Gambar 3.2 Hutan Mangrove Wana Tirta, Pasir Mendit, Jangkaran Kecamatan Temon Kabupaten Kulon Progo

(33)

c.) Kawasan Suaka Alam

Kawasan Suaka Alam adalah kawasan yang memiliki ciri khas tertentu, baik di daratan maupun di perairan yang mempunyai fungsi pokok sebagai kawasan keutuhan keanekaragaman tumbuhan dan satwa serta ekosistemnya yang berfungsi sebagai wilayah sistem penyangga kehidupan. Kawasan Suaka Alam terbagi menjadi dua, yaitu kawasan Suaka Margasatwa dan kawasan Cagar Alam. Kawasan Suaka Margasatwa adalah kawasan suaka alam yang mempunyai kekhasan/keunikan keanekaragaman satwa liar, dalam kelangsungan suaka margasatwa memerlukan upaya perlindungan dan pembinaan terhadap populasi dan habitatnya. Selain kawasan Suaka Margasatwa Kabupaten Kulon Progo juga memiliki Kawasan Cagar Budaya. Kawasan cagar budaya adalah kawasan yang merupakan lokasi bangunan hasil budaya manusia yang bernilai tinggi maupun bentukan geologi alami yang khas. Luas suaka alam sebesar 994.801 hektar yang di dalamnya terdapat suaka margasatwa. Kawasan suaka margasatwa berada di Desa Hargowilis Kecamatan Kokap.

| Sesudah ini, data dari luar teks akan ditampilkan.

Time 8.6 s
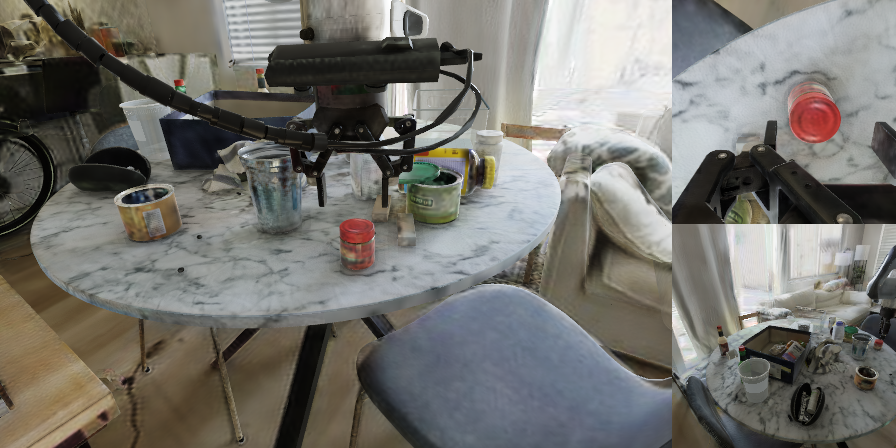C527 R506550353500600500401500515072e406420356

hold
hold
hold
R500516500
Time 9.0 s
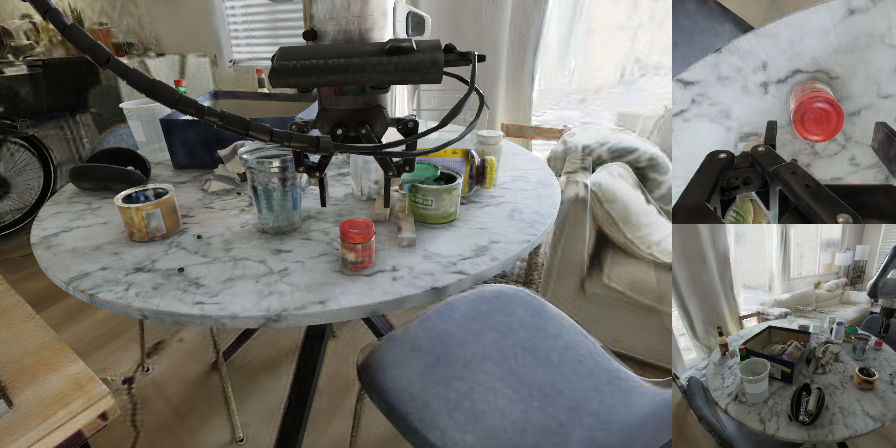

Kawasan suaka alam di Kabupaten Kulon Progo dalam pelestarian alamnya meliputi:

a. taman wisata alam tracking dan hashing berada di Kali Biru Desa Hargowilis Kecamatan Kokap, Gunung Kelir, dan Tamanan Desa Jatimulyo Kecamatan Girimulyo;

b. taman wisata alam tracking, hashing, layang gantung, panorama, dan agrowisata teh berada di Suroloyo Pegunungan Menoreh Kecamatan Samigaluh; dan

c. pemandian alam, di Desa Sendangsari Kecamatan Pengasih; dan Desa Gerbosari Kecamatan Samigaluh.

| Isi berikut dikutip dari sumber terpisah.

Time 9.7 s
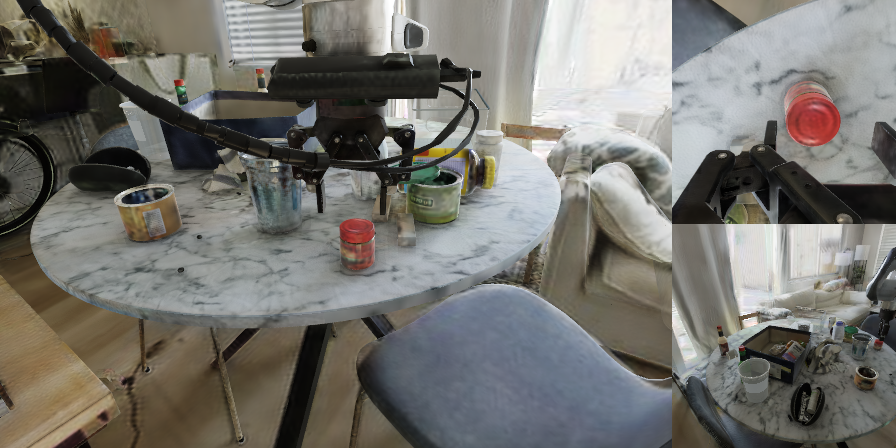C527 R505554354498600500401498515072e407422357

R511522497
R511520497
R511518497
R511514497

Kawasan cagar budaya dan ilmu pengetahuan di Kabupaten Kulon Progo, meliputi:

a. Makam Nyi Ageng Serang berada di Kecamatan Kalibawang; b. Kawasan Sendangsono berada di Kecamatan Kalibawang;

(34)

d. Puncak Perbukitan Suroloyo berada di Kecamatan Samigaluh; e. Gua alam Kiskendo berada di Kecamatan Girimulyo;

f. Makam keluarga Paku Alam Girigondo berada di Kecamatan Temon; g. Jembatan Duwet berada di Desa Banjarharjo Kecamatan Kalibawang; h. Perumahan pabrik gula Sewu Galur berada di Desa Karangsewu

Kecamatan Galur;

i. Rumah TB. Simatupang berada di Desa Banjarsari Kecamatan Samigaluh; j. Rumah H. Djamal berada di Desa Sentolo Kecamatan Sentolo.

d.) Kawasan Rawan Bencana

Kawasan Rawan Bencana adalah kawasan yang memiliki kondisi atau karakteristik geologis, hidrologis, klimatologis, geografis, sosial budaya, politik, ekonomi, dan teknologi pada suatu wilayah untuk jangka waktu tertentu yang mengurangi kemampuan mencegah, meredam, mencapai kesiapan dan mengurangi kemampuan untuk menanggapi dampak buruk bahaya tertentu. Kawasan rawan bencana terdiri dari Kawasan Rawan Tanah Longsor, Kawasan Rawan Gelombang Pasang, dan Kawasan Rawan Banjir. Luas kawasan rawan tanah longsor di Kabupaten Kulon Progo adalah 8.001 hektar dan Kawasan Rawan Banjir sebesar 1.764,495 hektar. Kawasan rawan bencana yang ada pada RTRW Kabupaten Kulon Progo adalah kawasan rawan bencana yang terdiri atas:

a. kawasan rawan banjir;

b. kawasan rawan bahaya kekeringan; dan c. kawasan rawan bencana angin topan.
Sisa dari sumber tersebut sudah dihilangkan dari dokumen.